Mobile Navigation Toggle
Responsive design is the latest hot trend in web design and it will remain in buzz for next few years. Meaning of responsive web design is a single code base with breakpoints and CSS media queries to adapt the layout to the viewing environment. As we know there are so many types of screen sizes such as desktop, laptop, tablet and phone and that responsive design seems to be the perfect solution and it allows you to create a website that adapts to different screen resolutions according to device in use. You want to give your readers direct access to all your important links, without flooding the page making it unreadable.
It is also a good idea to keep your responsive navigation hidden away until it’s needed. In the toggle approach the menu slides open right in the header. It’s a good-looking approach and is relatively easy to implement.
If we start coding with a little forethought and apply the principles of progressive enhancement from the beginning and apply some responsive practices at the end, we can easily accommodate for less-capable browsers and reward those with modern browsers in both desktop and mobile environments. What to analyze:
- At mobile sizes, the navigation should display as a drop down menu.
- When the user taps the dropdown, the links should slide open.
- At tablet sizes and up, the navigation should display as a horizontal bar.
If the website has many sections or pages, it gets challenging to squeeze all the items into a small mobile resolution.
Solutions
1) Dropdown
2) Display as Block
3) Menu Icon
Audience Target device sizes:
- Smart phones with a minimum device width of 320 pixels and a maximum device width of 480 pixels. This covers pretty much all smart phones out there.
- Small tablet and mobile devices with a resolution between 481 and 767 pixels. This includes the 4+ inch phones and the small 7-inch tablets.
- IPad specific style sheet, with a minimum device width of 768 and maximum of 1024, which defines rules that apply to both portrait and landscape orientations.
- General desktop devices and larger size devices.
Pros & cons of Toggle Navigation
Pros
- Keeps the user in place
- Elegancy
- Easy to scale up
Cons
- Animation performance
- Dependency on JavaScript
Many sites, even responsive ones, stick to the general convention that navigation belongs at the top of any given page. This approach can cause usability problems on mobile devices because mobile users are often short of two things: screen space and time. We can place a simple menu button at the top. Click it and it expands to reveal the menu tabs.

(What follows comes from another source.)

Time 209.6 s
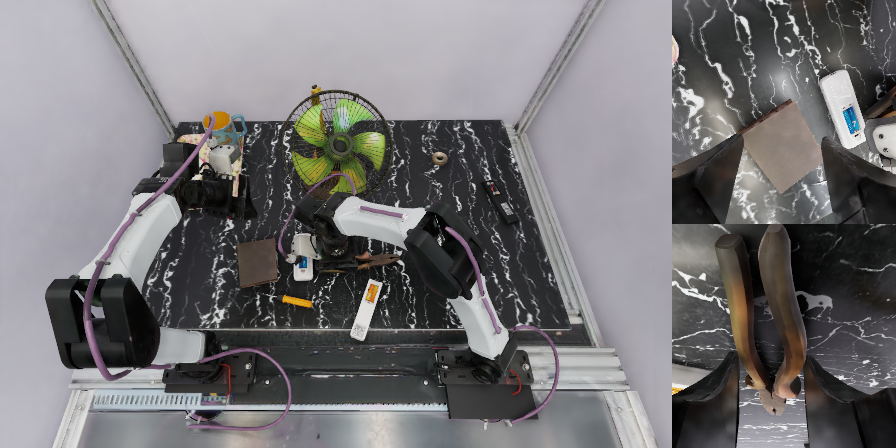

Toggling navigation is good idea for mobile websites. As the space is less so you should focus on your content. Keep in mind that the design must scale across a wide range of screen sizes from mobile to tablet to desktop; and the code must start with a mobile-first approach, work well for screen readers or with JavaScript disabled, and be robust enough to adapt to differences in text size and rendering across devices or user settings.